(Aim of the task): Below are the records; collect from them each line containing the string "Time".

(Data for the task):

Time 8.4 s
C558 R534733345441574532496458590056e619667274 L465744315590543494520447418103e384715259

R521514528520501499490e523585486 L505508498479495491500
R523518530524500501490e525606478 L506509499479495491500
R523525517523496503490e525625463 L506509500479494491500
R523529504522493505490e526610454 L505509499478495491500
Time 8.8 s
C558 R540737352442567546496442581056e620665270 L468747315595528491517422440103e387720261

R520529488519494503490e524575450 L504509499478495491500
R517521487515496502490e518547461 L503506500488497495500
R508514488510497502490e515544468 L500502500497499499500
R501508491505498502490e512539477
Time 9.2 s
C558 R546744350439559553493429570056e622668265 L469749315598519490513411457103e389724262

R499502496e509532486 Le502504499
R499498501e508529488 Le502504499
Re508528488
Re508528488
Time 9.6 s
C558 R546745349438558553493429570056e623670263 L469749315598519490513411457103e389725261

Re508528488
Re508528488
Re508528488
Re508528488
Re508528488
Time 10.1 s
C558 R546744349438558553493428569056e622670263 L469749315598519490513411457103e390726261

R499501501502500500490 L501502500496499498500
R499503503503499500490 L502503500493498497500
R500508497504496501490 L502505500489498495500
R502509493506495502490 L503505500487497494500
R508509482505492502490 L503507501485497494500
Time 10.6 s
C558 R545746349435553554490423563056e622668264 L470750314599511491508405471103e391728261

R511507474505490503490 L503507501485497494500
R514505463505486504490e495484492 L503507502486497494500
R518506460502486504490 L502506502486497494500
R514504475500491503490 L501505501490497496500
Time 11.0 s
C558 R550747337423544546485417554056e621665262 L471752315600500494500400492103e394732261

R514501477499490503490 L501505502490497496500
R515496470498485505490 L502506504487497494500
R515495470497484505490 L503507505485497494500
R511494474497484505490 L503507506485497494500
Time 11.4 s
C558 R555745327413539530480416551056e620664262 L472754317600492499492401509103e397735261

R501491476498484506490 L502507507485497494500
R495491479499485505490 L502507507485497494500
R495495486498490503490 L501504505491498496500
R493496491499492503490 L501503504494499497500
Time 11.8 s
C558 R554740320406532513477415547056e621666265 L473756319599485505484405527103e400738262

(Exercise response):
Time 8.4 s
Time 8.8 s
Time 9.2 s
Time 9.6 s
Time 10.1 s
Time 10.6 s
Time 11.0 s
Time 11.4 s
Time 11.8 s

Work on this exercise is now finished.